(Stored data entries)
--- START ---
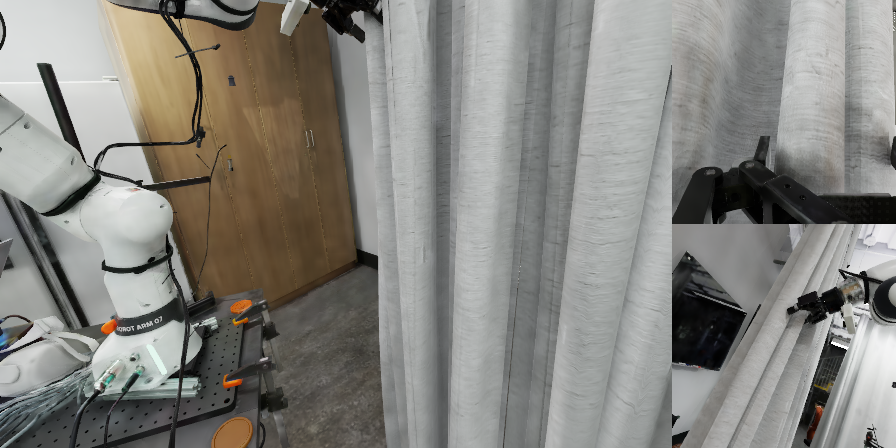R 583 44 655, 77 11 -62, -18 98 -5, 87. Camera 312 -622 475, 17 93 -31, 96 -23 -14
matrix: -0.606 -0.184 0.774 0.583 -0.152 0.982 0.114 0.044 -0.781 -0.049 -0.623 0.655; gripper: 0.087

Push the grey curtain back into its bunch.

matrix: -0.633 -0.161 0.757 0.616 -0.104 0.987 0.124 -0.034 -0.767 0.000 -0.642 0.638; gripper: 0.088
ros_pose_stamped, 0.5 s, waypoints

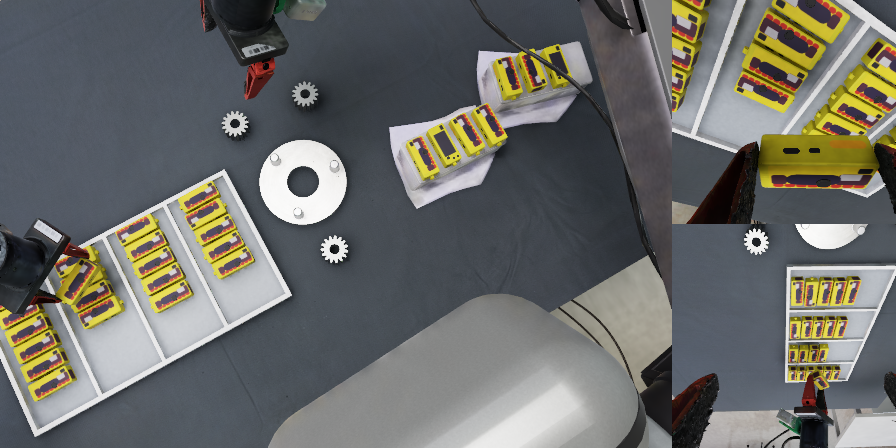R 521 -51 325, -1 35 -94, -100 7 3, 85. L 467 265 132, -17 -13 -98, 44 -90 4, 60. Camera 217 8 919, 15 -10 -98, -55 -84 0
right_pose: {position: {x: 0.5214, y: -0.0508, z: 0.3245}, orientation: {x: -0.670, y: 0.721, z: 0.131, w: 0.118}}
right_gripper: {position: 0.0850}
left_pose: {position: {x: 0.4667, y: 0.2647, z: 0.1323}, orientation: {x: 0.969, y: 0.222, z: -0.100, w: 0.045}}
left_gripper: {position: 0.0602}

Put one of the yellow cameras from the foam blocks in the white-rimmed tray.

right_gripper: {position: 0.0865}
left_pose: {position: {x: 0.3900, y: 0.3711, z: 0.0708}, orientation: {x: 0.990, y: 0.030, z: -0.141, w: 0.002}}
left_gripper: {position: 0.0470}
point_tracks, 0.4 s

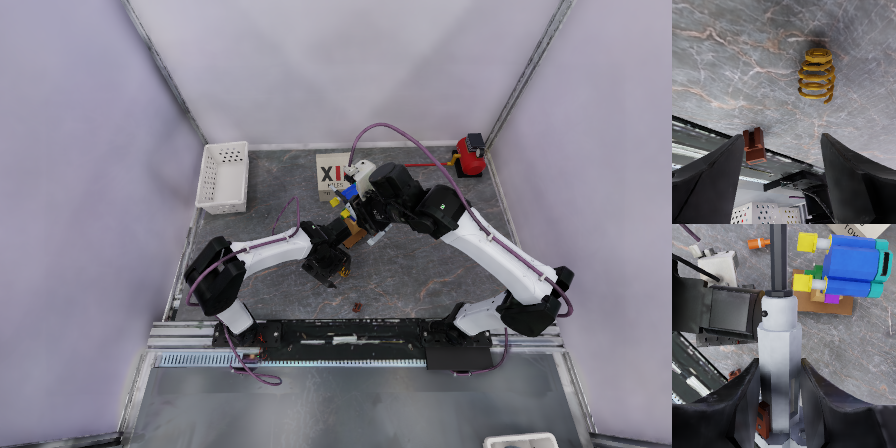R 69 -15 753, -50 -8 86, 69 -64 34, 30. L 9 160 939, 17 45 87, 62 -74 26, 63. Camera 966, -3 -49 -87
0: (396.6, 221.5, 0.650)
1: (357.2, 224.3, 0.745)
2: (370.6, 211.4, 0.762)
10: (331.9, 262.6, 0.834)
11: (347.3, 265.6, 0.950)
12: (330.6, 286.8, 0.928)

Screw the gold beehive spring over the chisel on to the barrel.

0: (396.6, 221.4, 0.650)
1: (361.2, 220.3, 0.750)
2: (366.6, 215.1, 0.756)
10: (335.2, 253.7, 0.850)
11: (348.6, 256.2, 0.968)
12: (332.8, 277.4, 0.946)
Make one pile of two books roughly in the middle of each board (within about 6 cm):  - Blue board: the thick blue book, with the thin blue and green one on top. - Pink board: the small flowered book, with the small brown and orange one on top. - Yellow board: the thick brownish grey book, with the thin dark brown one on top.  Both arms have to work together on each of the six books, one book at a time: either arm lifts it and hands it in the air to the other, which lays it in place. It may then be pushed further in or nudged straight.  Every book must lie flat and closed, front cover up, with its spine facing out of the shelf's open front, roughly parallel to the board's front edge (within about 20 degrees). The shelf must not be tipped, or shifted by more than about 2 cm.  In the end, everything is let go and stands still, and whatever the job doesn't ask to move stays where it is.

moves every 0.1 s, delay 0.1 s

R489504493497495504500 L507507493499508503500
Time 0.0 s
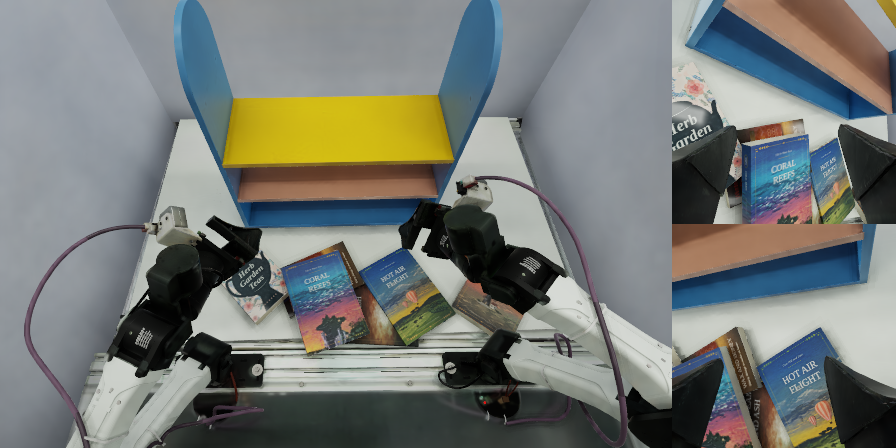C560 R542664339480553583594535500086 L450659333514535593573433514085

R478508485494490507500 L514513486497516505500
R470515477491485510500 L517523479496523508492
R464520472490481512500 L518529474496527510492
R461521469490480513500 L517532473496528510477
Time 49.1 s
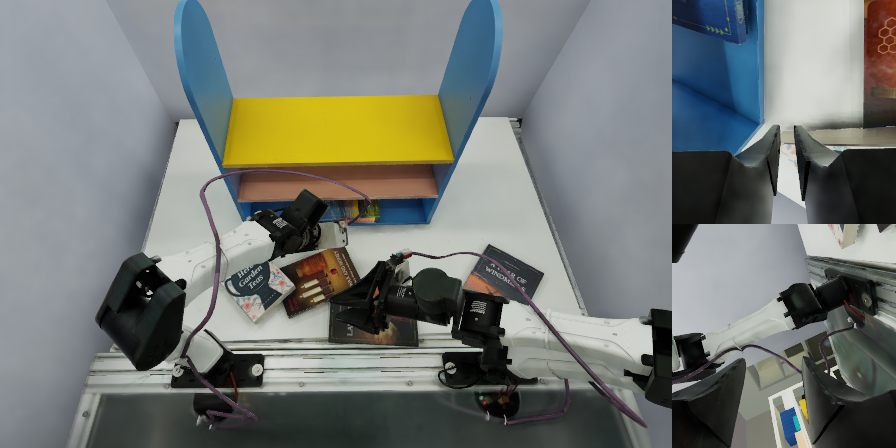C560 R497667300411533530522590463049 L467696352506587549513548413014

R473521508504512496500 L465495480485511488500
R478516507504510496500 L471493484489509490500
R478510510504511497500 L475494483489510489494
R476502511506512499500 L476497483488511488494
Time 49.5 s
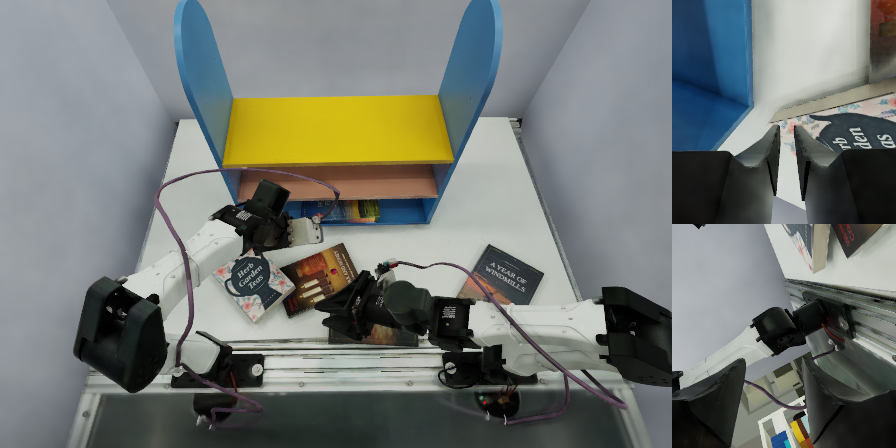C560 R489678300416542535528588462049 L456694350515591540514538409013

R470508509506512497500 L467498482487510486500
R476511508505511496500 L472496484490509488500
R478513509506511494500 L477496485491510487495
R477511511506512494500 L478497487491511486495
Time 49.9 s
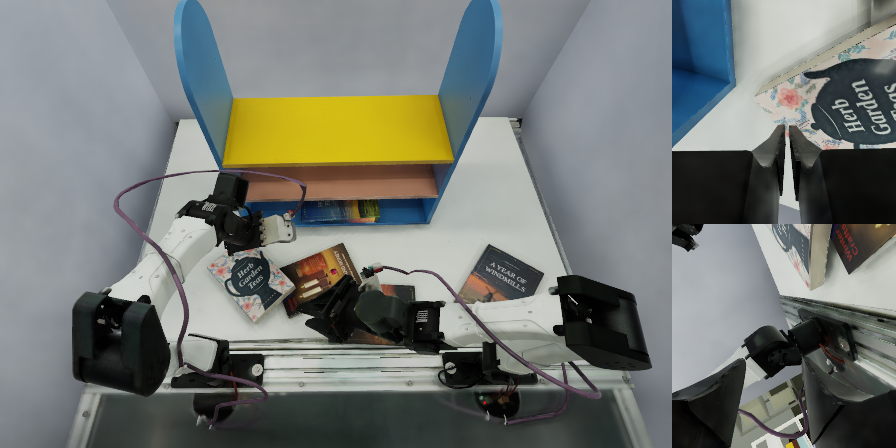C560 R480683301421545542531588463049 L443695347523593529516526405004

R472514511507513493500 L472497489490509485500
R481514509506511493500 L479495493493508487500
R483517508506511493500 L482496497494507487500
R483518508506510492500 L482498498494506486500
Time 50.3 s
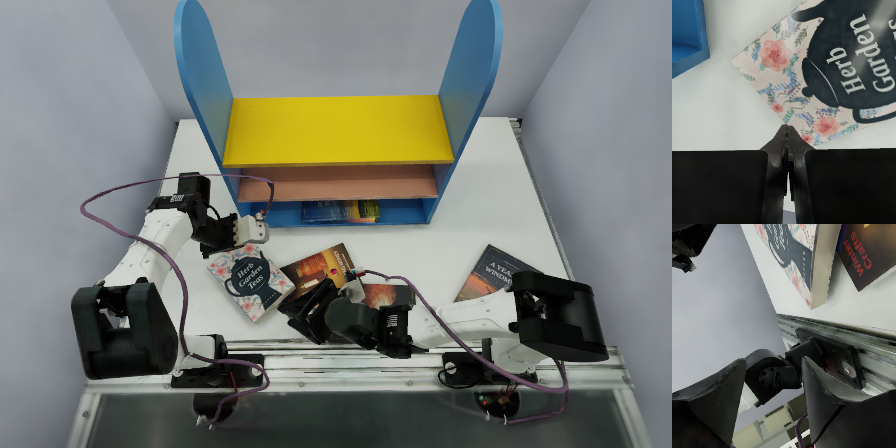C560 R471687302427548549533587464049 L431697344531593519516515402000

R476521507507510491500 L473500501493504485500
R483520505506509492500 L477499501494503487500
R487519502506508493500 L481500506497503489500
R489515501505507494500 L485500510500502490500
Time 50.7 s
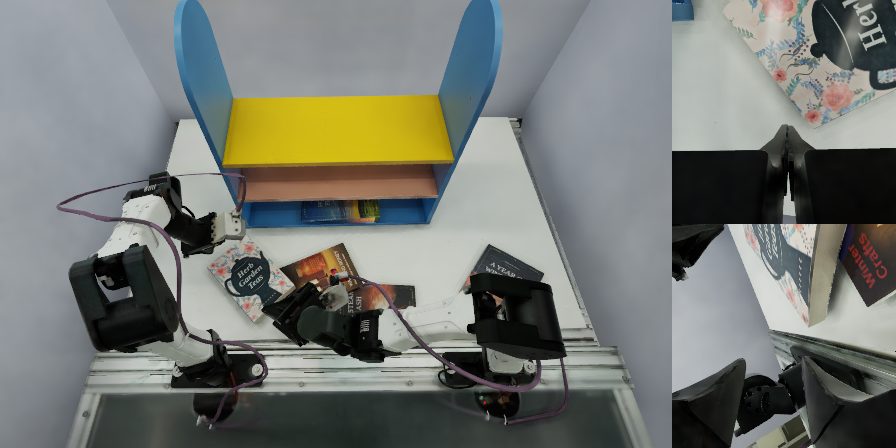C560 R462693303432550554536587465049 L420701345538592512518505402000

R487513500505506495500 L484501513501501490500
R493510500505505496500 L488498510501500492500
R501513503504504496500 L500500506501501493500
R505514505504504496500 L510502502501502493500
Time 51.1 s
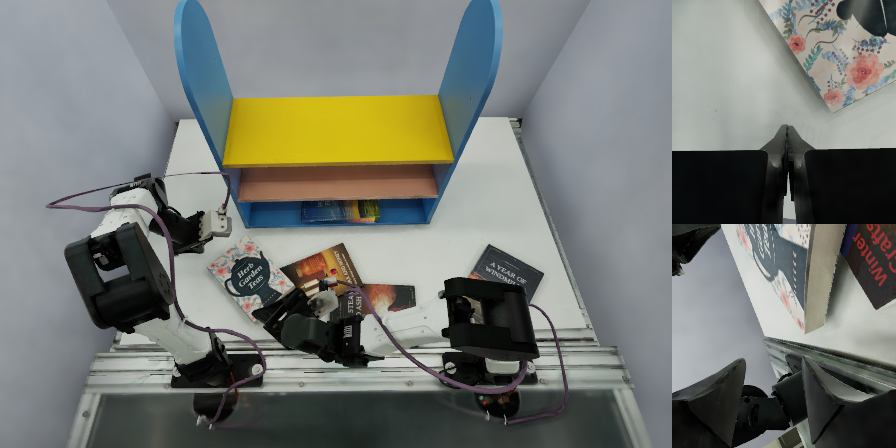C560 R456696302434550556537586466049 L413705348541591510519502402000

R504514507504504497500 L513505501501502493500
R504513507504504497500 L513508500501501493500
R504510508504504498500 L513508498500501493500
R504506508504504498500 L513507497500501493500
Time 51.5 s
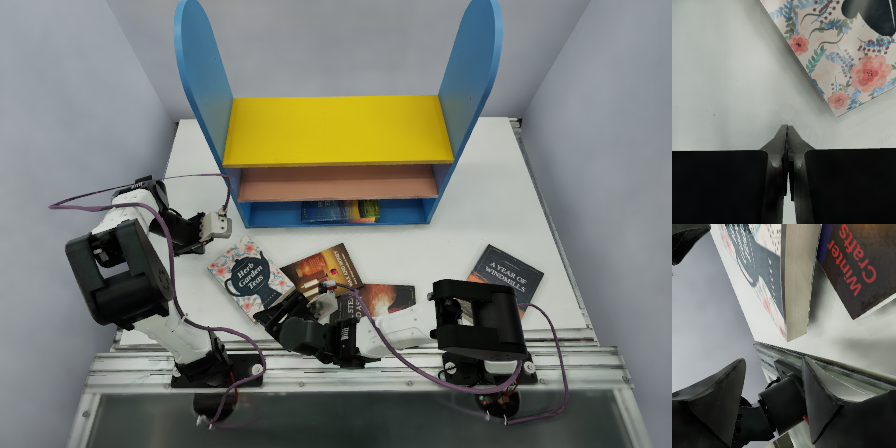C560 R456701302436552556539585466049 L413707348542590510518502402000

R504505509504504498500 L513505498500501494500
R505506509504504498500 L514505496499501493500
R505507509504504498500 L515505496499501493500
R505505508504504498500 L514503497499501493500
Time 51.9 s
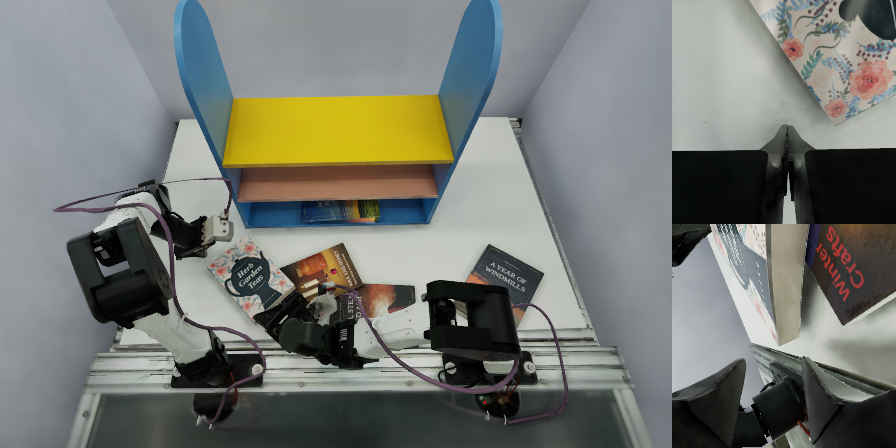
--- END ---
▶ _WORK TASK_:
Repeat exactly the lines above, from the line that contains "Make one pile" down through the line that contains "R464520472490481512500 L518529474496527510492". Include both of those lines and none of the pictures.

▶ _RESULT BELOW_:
Make one pile of two books roughly in the middle of each board (within about 6 cm):  - Blue board: the thick blue book, with the thin blue and green one on top. - Pink board: the small flowered book, with the small brown and orange one on top. - Yellow board: the thick brownish grey book, with the thin dark brown one on top.  Both arms have to work together on each of the six books, one book at a time: either arm lifts it and hands it in the air to the other, which lays it in place. It may then be pushed further in or nudged straight.  Every book must lie flat and closed, front cover up, with its spine facing out of the shelf's open front, roughly parallel to the board's front edge (within about 20 degrees). The shelf must not be tipped, or shifted by more than about 2 cm.  In the end, everything is let go and stands still, and whatever the job doesn't ask to move stays where it is.

moves every 0.1 s, delay 0.1 s

R489504493497495504500 L507507493499508503500
Time 0.0 s
C560 R542664339480553583594535500086 L450659333514535593573433514085

R478508485494490507500 L514513486497516505500
R470515477491485510500 L517523479496523508492
R464520472490481512500 L518529474496527510492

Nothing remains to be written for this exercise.